I am looking to scrape a website like yelp.com, to get a listing of all the bars they have there. Are there any tools or scripts out there which would help me do this.
From a Python perspective
- HTTPLib2 to automate the page downloads.
- Beautiful Soup for parsing the HTML source to get the info you want.
Read An Introduction to Compassionate Screen Scraping for good tutorial to get you started that uses both tools.
I wrote a scraper back in the dot-com era to suck info from a few e-commerce websites. I used perl and for each site had two tiers of code. The "discover" tier would parse and find lists of items and the "process" tier would read product pages and separate fields of data and feed them into a database.
From the looks of what you want to do I think rolling your own solution is probably the best approach as it's not really complicated. Use Perl or a similar interpreted language with good string processing and regex support.
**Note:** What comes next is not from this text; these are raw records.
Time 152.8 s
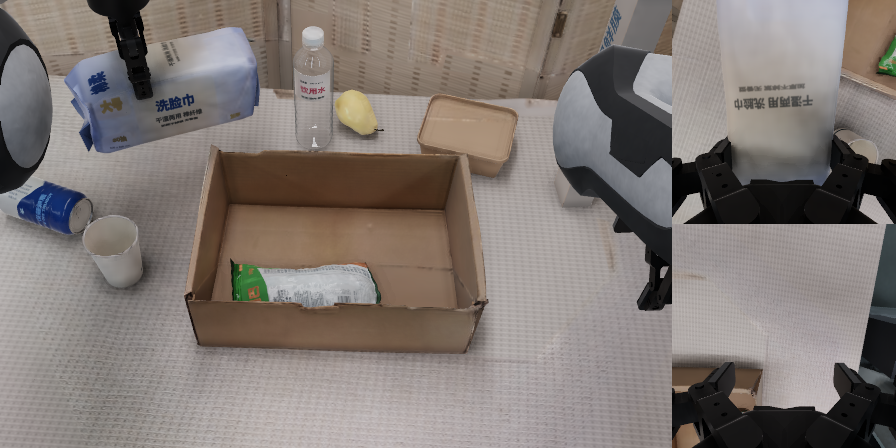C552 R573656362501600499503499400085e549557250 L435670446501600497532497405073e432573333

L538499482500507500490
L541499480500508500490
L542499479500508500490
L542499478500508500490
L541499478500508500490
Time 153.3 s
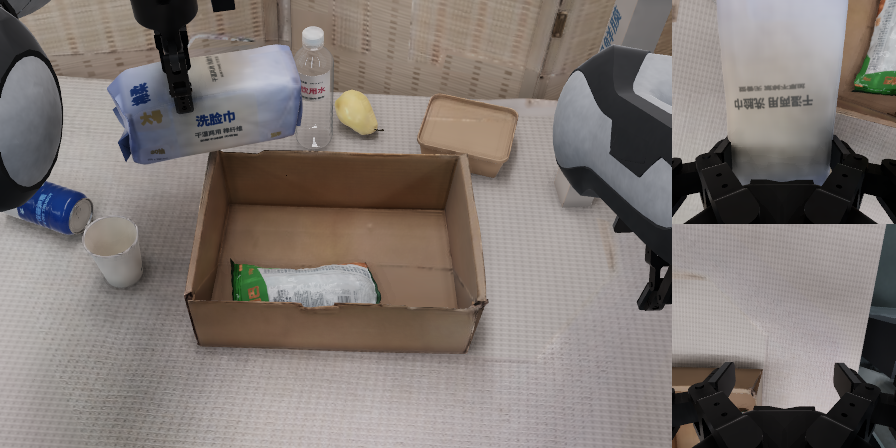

Separating the pages is really easy. Forget about parse trees (I went that way and gave up on it), it's much easier and straightforward to manually identify the clumps of text of the template bordering each piece of info you want and put that on a regex to extract the data.
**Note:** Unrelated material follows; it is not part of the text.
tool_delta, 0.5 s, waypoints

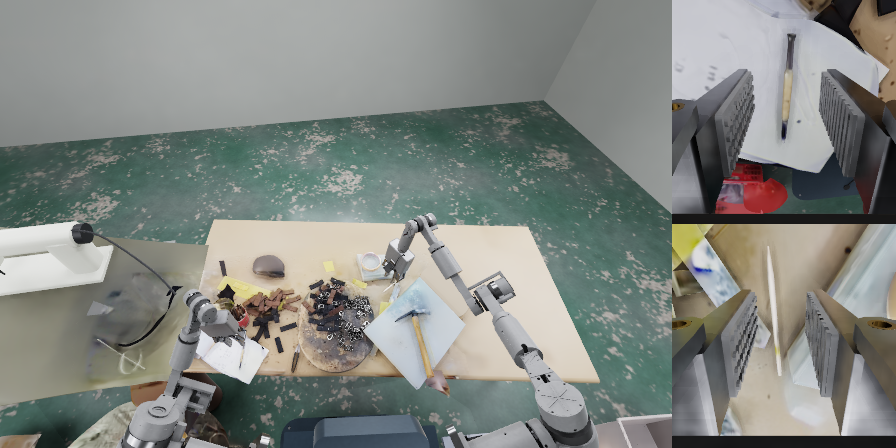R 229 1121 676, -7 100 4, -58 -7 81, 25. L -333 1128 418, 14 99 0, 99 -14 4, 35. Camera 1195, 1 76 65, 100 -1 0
Put them on a list, hash, whatever and then do what you want with it.
I've done work like this on Superpages and citySearch using screen-scraper. From there you can write your results to a CSV, database, or whatever.
Last time when I was looking for such tool my friend suggested me Automation Anywhere. I feel its a nice tool because the best part is point-n-click extraction used. What you can do is look out for more info on this web scraping tool and use the free trial for a better idea. I learned about it on this screen scraping page. Have a view.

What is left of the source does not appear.